Team StoryWeavers|October 7, 2019|

Did you know that trees talk? They share their food, transfer their wisdom and help each other survive.

Like humans, they are social beings too. Like a close-knit family of humans, trees also have interconnected families. The mamma trees talk to baby trees, protect them and nourish them. The older trees transfer wisdom and food to the trees that are in need.  And the younger trees, while fighting to win the fundamental challenge of existence, wait to take up the responsibilities of older trees. 

Unlike the age-old thought – trees only compete with each other for resources, trees actually cooperate with each other and aim at living together. But how do they do it? Let’s dig in!

How Do Mamma Trees Communicate with Baby Trees?

As per the forester and author, Peter Wohhleben (The Hidden Life of Trees: What they Feel, How they communicate?), the mother trees supply necessary nutrients to saplings, warn their neighbours about dangers, and pass on words of wisdom to young trees through a network called Mycorrhizal network.

The mother trees or the hub trees are the biggest and the oldest trees in the forest. They take up the role of nurturing and supporting the shallow-rooted seedlings or the baby trees.
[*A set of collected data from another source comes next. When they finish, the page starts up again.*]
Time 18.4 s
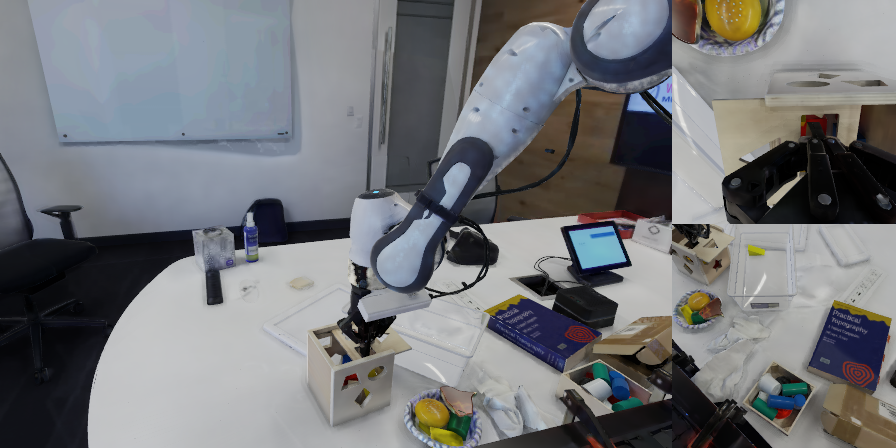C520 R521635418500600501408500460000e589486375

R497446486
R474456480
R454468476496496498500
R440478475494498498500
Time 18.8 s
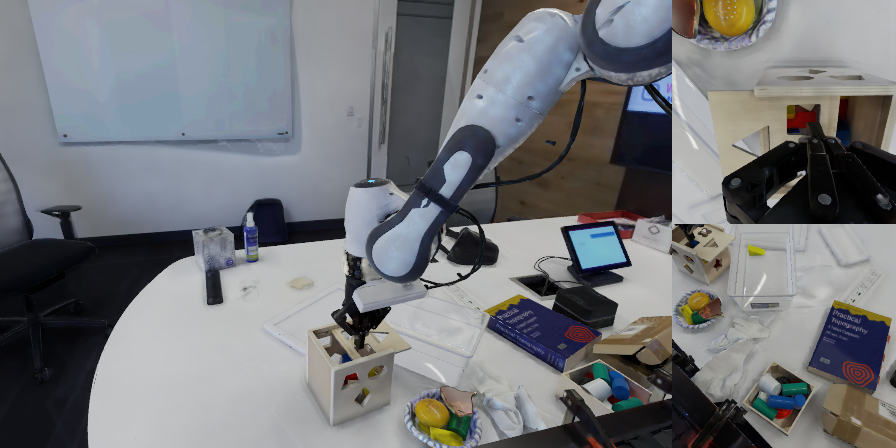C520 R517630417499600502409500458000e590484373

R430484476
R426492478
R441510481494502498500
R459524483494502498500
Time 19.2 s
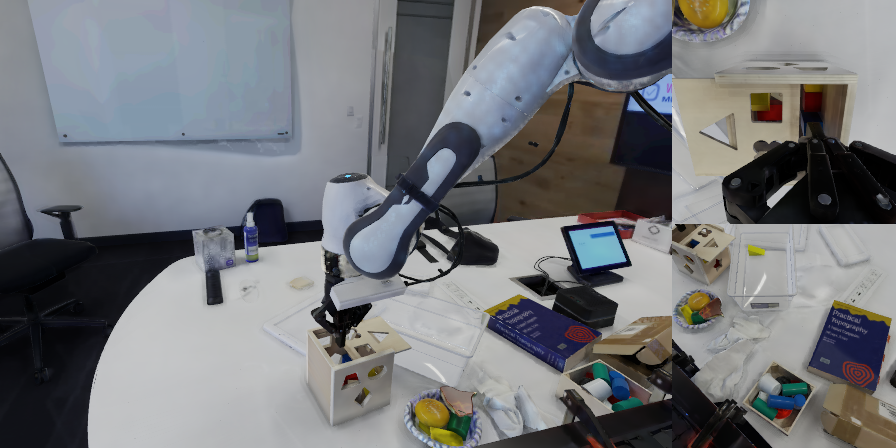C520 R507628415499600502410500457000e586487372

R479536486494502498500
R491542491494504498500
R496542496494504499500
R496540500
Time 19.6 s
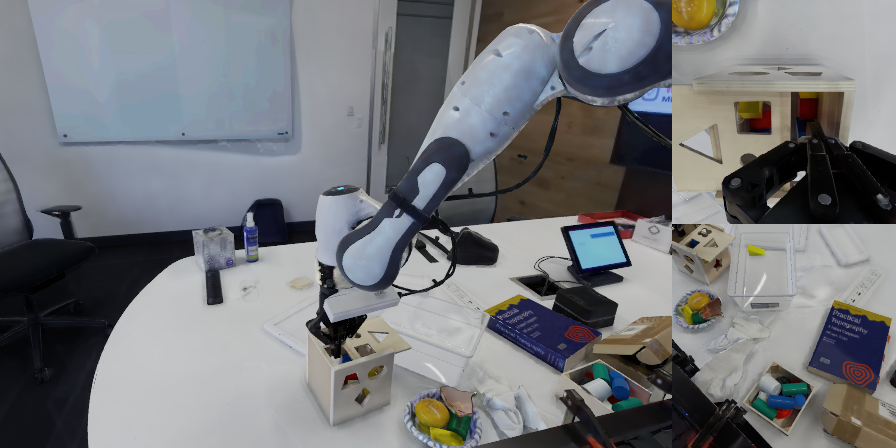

Key nutrients like water, carbon, nitrogen, phosphorous, and allele chemicals are supplied to baby trees through the mycorrhizal network. 

Fascinating facts 

  • Mycorrhizal networks are the fungi networks that connect the tips of one tree to the other.  
  • The fungi and the trees work on a symbiotic relationship. Fungi take up 30 per cent of the sugar photosynthesized by the trees. In return, they transfer the key nutrients from one tree to the other. 
  • Mother trees supply sugar to the trees in shady areas, thereby providing a better chance for survival. 
  • The trees that are dying, dump their resources into the network so that it could be used by healthier neighbours.
  • Trees can also send distress signals in the form of chemicals through the network in case of disease or emergencies. 
  • The downside of having mycorrhizal networks: 
    • The networks could be hacked by a few unnecessary plants or trees and sugars can be stolen. 
    • A few species like Black Walnut can pump toxic chemicals into the network and sabotage their rivals. 

In a nutshell, the interconnected and interdependent web of trees converse with each other and are supportive of each other, albeit in ultra-slow motion. These tightly-knit complex relationships between the trees help the entire forest thrive and maintain the whole system intact.